9. A fully dull axe is like a unworkable codebase where it must be refactored as soon as possible, because even senior professional software engineers can easily create more severe bugs than needed features with such a codebase(actually they'll be more and more inclined to rewrite the codebase the longer it's not refactored), causing their productivity to be even negative in the worst cases. An effectively broken codebase like this is guaranteed to has a huge chance to produce nontrivial bugs all the time, and nearly all of them will leak into production, causing an insane amount of extra efforts to be needed to fix the bugs and repair the damages caused by them(so the professionals will be always fixing bugs instead of delivering features), provided that these recovery moves can be successful at all.
10. A broken axe is like a codebase being totally technical bankrupt, where the only way out is to completely rewrite the whole thing from scratch, because no one can fathom a thing in that codebase at that point, and sticking to such a codebase is undoubtedly a sunk cost fallacy.
11. While a codebase with overly ideal code qualities can deliver the needed features in the most effective and efficient ways possible as long as the codebase remains in this state, in practice the codebase will quickly degrade from such an ideal state to a more practical state where the code qualities are still high(on the other hand, going back to this state is very costly in general no matter how effective and efficient the refactoring is), because this state is essentially mysophobia in terms of code qualities.

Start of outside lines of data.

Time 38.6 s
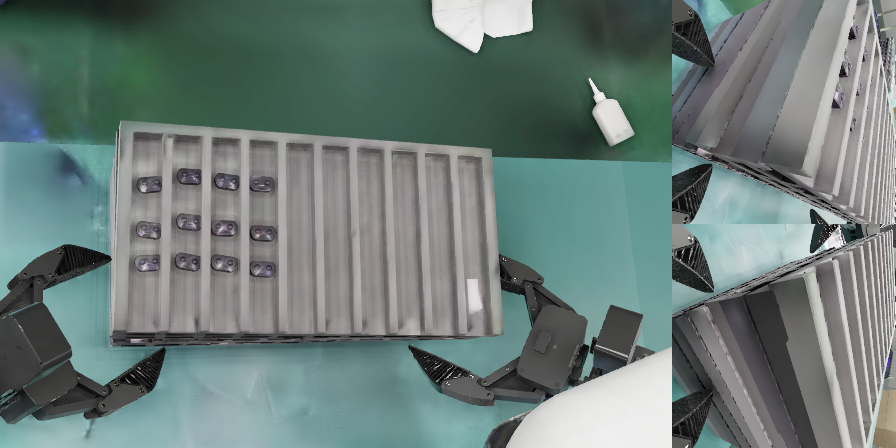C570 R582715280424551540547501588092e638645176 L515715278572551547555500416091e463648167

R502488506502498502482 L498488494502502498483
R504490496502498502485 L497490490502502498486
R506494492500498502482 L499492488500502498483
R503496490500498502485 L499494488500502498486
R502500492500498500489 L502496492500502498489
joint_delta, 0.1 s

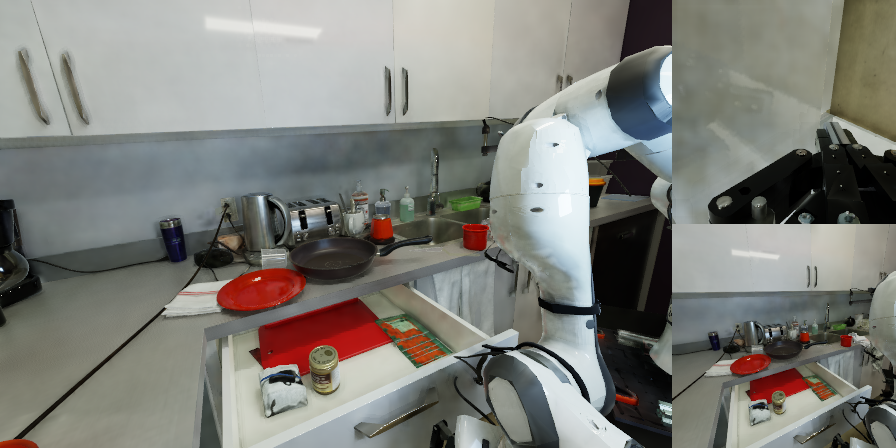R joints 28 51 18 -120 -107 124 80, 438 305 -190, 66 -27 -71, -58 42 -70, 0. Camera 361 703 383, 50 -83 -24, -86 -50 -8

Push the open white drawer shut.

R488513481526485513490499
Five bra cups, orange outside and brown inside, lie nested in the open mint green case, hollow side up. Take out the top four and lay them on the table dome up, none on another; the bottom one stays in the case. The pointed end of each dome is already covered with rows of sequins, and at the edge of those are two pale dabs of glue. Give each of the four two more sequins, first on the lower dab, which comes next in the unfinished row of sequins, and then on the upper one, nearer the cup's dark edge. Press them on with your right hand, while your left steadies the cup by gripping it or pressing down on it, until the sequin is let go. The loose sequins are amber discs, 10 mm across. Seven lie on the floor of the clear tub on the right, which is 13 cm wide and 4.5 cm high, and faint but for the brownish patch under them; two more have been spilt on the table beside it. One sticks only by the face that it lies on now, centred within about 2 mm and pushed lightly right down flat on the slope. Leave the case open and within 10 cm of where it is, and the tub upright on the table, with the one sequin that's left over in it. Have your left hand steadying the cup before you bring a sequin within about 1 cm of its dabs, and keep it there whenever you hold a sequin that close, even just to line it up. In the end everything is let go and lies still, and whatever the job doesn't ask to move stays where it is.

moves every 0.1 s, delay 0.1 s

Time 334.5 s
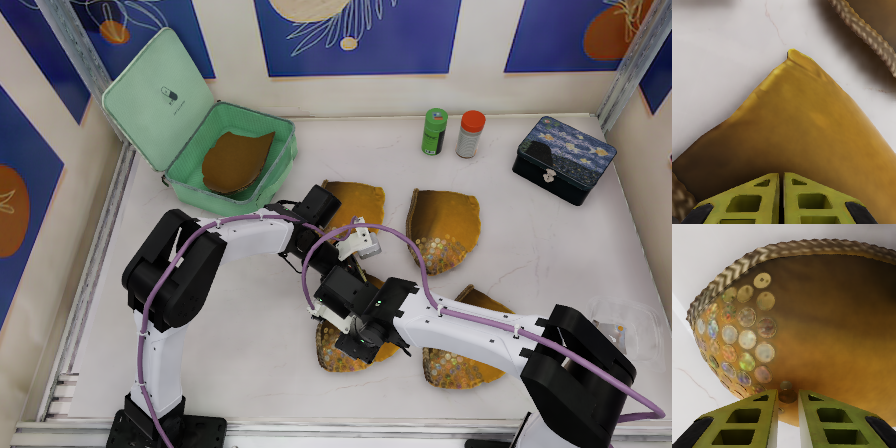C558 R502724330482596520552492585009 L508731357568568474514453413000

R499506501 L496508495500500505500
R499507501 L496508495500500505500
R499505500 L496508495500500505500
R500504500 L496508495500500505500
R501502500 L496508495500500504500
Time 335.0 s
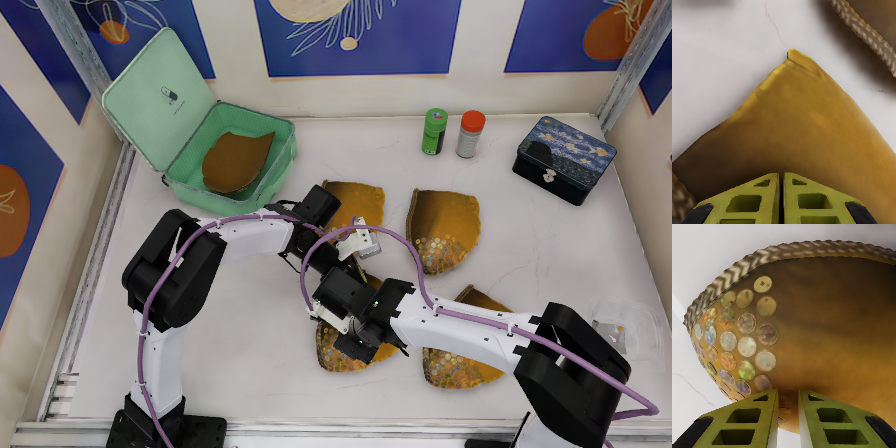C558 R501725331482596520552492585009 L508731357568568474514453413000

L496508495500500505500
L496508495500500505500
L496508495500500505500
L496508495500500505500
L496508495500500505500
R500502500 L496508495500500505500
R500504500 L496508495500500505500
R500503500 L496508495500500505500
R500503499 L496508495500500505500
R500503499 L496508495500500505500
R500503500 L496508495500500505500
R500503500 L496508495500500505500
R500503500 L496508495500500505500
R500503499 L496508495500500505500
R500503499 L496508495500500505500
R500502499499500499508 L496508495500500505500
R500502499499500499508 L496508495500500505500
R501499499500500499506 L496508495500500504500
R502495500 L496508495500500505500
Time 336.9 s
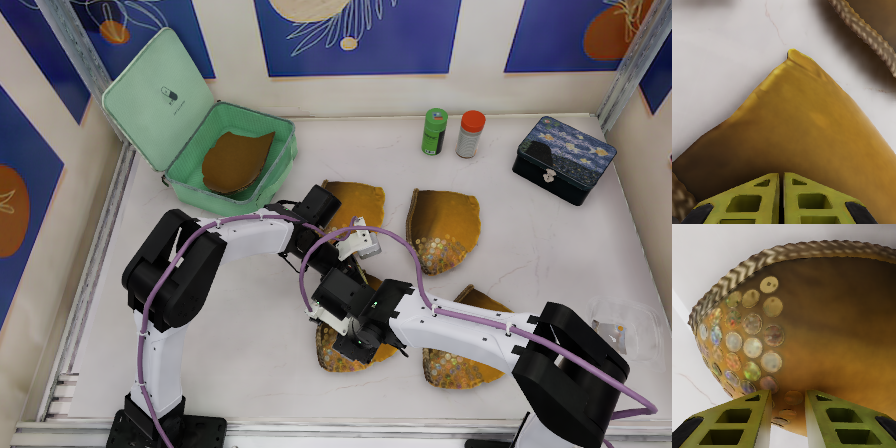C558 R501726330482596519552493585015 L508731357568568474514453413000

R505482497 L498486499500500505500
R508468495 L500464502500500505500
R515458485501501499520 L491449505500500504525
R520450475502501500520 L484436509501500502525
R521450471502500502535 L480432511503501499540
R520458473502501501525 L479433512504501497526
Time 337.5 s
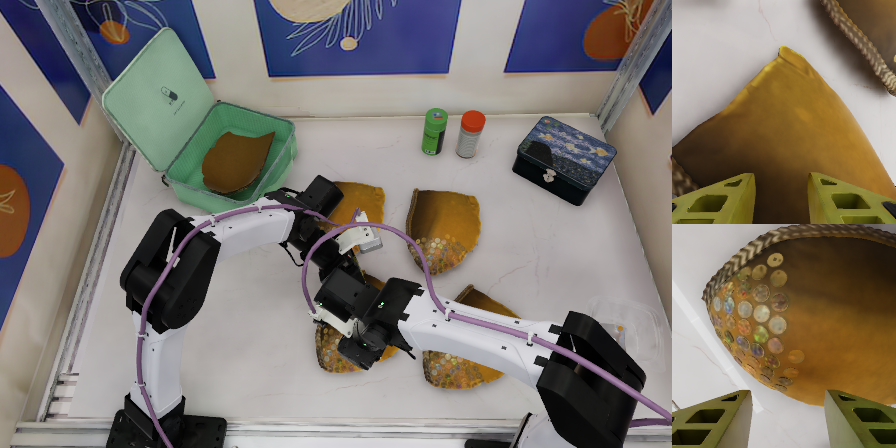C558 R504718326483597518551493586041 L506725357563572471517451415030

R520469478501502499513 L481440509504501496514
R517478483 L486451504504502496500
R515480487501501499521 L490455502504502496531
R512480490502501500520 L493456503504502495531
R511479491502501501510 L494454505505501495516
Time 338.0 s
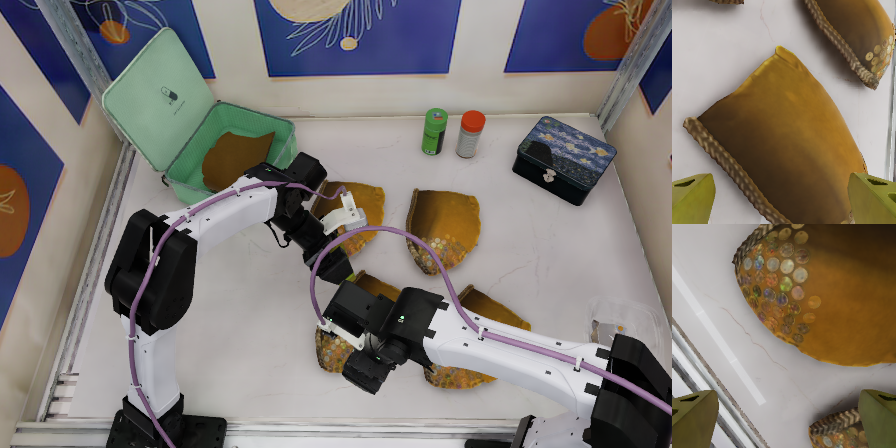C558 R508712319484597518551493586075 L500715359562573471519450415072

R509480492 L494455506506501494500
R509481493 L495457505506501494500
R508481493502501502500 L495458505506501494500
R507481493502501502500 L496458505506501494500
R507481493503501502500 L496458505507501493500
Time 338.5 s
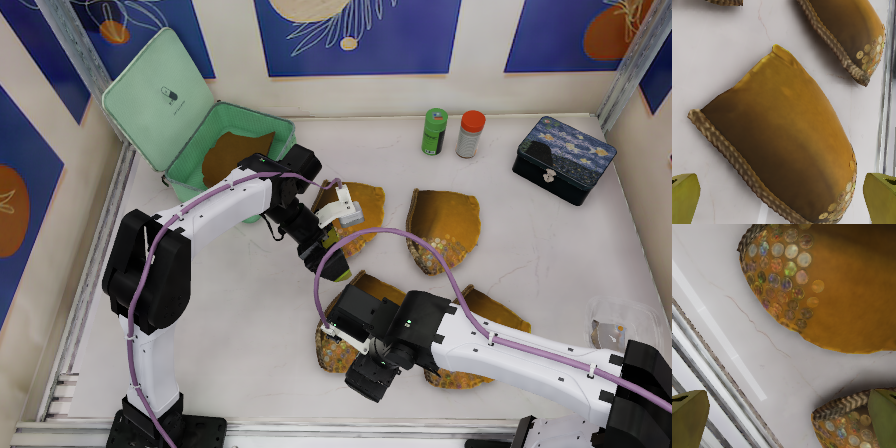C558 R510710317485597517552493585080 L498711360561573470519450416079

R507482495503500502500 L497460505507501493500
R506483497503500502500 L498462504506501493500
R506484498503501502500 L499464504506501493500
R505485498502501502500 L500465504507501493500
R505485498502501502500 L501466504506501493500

12. On the other hand, a codebase with reasonably high code qualities can be rather resistant from code quality deterioration(but far from 100% resistant of course), especially when the professional software engineers are disciplined, experienced and qualified, because degrading code qualities for such codebases are normally due to quick but dirty hacks, which shouldn't be frequently needed for senior professional software engineers.
To summarize, a senior professional software engineer should strive to keep the codebase to have a reasonably high code quality, but not to the point of not even having good technical debts, and when the codebase has eventually degraded to have just barely tolerable code quality, it's time to refactor it to become having very satisfactory, but not overly ideal, code quality again, except in the case of occasional crunch modes, where even a disciplined, experienced and qualified expert will have to get the hands dirty once in a while on the still workable codebase but with temporarily unacceptable code quality, just that such crunch modes should be ended as soon as possible, which should be feasible with a well-established work schedule.